It was a typical Thursday morning when Grace suddenly collapsed. One moment she was cheerfully making breakfast, and the next, she lay on the kitchen floor. Her breathing shallow, her lips drained of colour, yes, pale. At the hospital, the diagnosis hit hard: her blood pressure had spiked to a dangerous 190/110 mm Hg. The shock rippled through the family. But what truly caught us off guard was the doctor’s quiet question as he sat beside her: “Have you been under a lot of stress? Any trouble sleeping? Feeling anxious?” That was when Grace broke down in tears.
Her experience isn’t unique. We often think of high blood pressure (hypertension) as a condition caused by poor diet, lack of exercise, or genetics.
But emerging research is revealing a deeper, often overlooked cause: our mental health. Anxiety, chronic stress, and depression don’t just weigh on the mind they strain the body too, quietly elevating blood pressure over time.
Grace’s story is far from unique. We often view high blood pressure also known as hypertension as a purely physical issue, linked to excess salt, sugar, or a sedentary lifestyle. But emerging research tells a more complex story. The roots of hypertension can run much deeper into the mind, into our emotional landscape, and into the silent battles many face with anxiety, depression, and chronic stress.

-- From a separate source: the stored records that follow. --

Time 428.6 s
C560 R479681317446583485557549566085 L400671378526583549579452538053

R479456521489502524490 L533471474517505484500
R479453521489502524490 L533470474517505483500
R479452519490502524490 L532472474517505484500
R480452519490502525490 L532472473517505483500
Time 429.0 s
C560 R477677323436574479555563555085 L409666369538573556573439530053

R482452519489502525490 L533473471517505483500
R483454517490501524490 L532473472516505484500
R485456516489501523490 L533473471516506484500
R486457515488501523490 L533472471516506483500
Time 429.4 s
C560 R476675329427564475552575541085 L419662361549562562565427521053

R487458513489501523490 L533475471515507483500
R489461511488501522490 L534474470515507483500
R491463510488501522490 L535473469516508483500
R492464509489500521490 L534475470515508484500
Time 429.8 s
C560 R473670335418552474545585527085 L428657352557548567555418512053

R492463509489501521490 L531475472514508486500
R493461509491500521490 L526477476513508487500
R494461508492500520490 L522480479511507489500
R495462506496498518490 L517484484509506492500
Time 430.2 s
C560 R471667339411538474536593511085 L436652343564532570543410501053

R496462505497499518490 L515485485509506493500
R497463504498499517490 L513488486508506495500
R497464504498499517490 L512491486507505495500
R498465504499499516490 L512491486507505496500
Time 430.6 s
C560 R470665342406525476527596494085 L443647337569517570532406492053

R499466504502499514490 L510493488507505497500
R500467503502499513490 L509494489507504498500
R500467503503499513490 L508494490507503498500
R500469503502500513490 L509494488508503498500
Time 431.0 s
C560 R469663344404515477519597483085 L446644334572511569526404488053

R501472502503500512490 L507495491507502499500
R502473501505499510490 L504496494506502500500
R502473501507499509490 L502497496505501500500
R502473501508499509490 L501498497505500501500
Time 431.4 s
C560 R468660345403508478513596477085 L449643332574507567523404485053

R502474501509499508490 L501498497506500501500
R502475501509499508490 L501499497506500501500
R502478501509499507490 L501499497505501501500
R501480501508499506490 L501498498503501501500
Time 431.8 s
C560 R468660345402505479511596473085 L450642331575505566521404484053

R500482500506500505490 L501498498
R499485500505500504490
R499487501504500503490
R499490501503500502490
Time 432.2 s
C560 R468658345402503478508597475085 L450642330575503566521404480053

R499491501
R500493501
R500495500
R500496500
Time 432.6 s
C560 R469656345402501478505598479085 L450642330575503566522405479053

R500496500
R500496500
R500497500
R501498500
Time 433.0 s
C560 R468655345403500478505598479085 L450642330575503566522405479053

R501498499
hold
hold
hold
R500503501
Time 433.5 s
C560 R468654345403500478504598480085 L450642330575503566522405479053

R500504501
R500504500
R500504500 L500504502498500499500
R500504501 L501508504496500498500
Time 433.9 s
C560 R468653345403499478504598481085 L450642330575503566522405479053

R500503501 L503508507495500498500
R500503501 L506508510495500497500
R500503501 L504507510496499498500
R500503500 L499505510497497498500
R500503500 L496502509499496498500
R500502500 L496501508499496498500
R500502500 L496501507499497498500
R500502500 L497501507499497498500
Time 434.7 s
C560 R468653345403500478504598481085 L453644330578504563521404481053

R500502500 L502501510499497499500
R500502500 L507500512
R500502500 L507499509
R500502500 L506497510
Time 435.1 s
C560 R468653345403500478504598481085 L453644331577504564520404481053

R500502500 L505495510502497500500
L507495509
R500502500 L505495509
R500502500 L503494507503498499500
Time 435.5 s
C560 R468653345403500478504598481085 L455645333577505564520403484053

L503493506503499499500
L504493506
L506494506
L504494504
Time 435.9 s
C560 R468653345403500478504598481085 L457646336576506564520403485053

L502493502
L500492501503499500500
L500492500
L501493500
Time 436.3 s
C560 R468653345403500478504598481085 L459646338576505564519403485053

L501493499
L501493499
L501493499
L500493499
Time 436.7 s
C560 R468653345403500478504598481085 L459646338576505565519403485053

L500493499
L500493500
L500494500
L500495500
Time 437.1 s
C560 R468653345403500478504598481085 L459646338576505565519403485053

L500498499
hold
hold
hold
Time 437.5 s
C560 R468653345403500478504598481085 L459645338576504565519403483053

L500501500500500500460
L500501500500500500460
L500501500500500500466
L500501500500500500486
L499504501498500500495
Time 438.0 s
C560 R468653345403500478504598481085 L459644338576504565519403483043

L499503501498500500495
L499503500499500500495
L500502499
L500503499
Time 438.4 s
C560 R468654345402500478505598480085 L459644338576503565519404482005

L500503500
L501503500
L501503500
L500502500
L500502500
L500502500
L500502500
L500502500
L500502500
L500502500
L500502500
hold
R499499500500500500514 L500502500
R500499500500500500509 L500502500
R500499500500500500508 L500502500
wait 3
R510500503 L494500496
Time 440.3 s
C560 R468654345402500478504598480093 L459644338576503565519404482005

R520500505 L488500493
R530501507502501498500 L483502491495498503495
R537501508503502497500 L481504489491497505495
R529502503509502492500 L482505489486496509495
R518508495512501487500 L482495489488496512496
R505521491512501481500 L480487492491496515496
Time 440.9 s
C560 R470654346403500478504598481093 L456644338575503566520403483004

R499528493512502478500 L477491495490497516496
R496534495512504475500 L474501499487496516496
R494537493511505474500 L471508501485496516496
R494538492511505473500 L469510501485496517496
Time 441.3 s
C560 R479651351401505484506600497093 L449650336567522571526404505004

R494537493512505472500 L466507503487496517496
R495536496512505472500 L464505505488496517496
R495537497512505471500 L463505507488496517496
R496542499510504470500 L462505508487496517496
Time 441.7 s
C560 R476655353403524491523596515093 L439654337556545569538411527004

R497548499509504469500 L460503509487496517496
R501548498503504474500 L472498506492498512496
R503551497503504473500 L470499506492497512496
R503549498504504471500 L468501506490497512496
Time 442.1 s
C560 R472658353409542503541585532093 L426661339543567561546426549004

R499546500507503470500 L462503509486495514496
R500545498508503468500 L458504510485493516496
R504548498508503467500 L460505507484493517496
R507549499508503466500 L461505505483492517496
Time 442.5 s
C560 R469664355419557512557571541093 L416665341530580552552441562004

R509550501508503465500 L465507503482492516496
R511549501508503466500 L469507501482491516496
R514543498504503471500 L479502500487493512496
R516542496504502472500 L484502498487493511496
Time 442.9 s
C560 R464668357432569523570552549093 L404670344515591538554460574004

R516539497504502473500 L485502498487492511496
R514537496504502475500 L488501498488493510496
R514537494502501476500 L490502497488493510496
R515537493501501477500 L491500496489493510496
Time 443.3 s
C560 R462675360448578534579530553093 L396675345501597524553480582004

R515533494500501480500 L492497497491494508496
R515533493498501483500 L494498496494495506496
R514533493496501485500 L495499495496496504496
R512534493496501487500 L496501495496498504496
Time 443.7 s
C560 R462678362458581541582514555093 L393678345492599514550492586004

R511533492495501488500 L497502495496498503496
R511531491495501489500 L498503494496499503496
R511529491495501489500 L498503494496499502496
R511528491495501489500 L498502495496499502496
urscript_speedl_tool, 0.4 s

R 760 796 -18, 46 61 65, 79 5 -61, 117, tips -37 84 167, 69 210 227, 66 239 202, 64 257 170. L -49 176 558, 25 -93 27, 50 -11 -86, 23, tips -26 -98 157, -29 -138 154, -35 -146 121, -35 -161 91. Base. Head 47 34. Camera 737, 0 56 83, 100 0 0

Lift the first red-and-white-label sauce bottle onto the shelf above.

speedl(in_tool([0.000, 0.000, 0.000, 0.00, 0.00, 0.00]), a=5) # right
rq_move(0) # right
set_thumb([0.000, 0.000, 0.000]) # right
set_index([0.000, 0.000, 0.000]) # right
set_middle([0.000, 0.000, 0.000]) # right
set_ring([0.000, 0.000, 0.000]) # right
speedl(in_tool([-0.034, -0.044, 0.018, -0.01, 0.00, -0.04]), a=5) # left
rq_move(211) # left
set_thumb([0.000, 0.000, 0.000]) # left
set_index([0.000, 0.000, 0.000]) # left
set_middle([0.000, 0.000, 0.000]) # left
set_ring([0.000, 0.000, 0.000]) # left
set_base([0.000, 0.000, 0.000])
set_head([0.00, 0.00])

According to the World Health Organisation, more than 1.28 billion adults aged 30 to 79 around the world live with hypertension. In Nigeria, a 2021 study published in the Journal of Hypertension found that nearly 38 per cent of adults have high blood pressure, often without knowing it. Yet, conversations around the condition tend to stop at medication and diet, overlooking the powerful role mental health can play.
What About The Mental Health Triggers That Pressurise Us From Within?
A growing body of evidence is drawing a clear line between mental health and high blood pressure. People living with anxiety, depression, or chronic stress are significantly more likely to experience spikes in blood pressure—especially when these conditions are left untreated.
One study by the American Heart Association found that individuals with depression are more prone to developing hypertension over time. Another, published in Hypertension Research, revealed that persistent psychological stress can lead to sustained elevations in blood pressure and increase the risk of heart disease.
In simpler terms: when your mind is under constant pressure, your body often follows suit
How Mental Health Affects Blood Pressure
When we are anxious, angry, or constantly worried, our bodies release stress hormones like cortisol and adrenaline. These hormones narrow blood vessels, increase heart rate, and raise blood pressure. If this becomes a daily experience, think caregiving stress, job insecurity, financial strain, and unprocessed trauma, stop being just “mood” and start being medical.
Even sleep, which is often disrupted by poor mental health, plays a role. Sleep deprivation increases stress responses in the body and weakens the cardiovascular system over time. Insomnia, common in people with anxiety or depression, is also associated with higher blood pressure levels.
In the health spaces I occupy, I have met women who have been managing blood pressure for years without ever addressing the emotional load they carry. Men who silently battle depression but won’t seek therapy, yet swallow antihypertensive drugs every morning. Something is off about how we approach healing when we separate body and mind as if they don’t live in the same house.
A Holistic Approach To Healing
Yes, reduce your salt intake. Yes, walk daily. But also, check your stress levels. Talk about your emotions. Go for therapy. Rest intentionally. All of these are also part of managing hypertension.
According to the Mayo Clinic, managing stress effectively, through therapy, mindfulness, exercise, or even spiritual practices, can significantly reduce blood pressure. The clinic also notes that people who combine medication with healthy coping strategies for stress see better long-term outcomes than those who just rely on drugs.
In Nigeria, we are still catching up on this. Mental health is often seen as a luxury. Yet here we are, losing lives because no one teaches us to grieve properly, or how to speak up when overwhelmed. We lose our people not just to sugar and salt, but to pressure that lives in the mind.
Breaking The Stigma, One Conversation At A Time
Make it a habit to ask deeper questions during health checks. Normalize seeing a therapist when we feel overwhelmed. Push for healthcare systems that treat mental and physical health as one. And most importantly, remove the shame that keeps so many people silent.
Grace now has a new routine. Yes, she takes her meds and watches her diet, but she also talks more about her fears, her frustrations and her need for support. She journals. She prays. She rests. She cries when she needs to. And her numbers? They are coming down. Sometimes, the greatest act of healing is not just what we take, but what we release.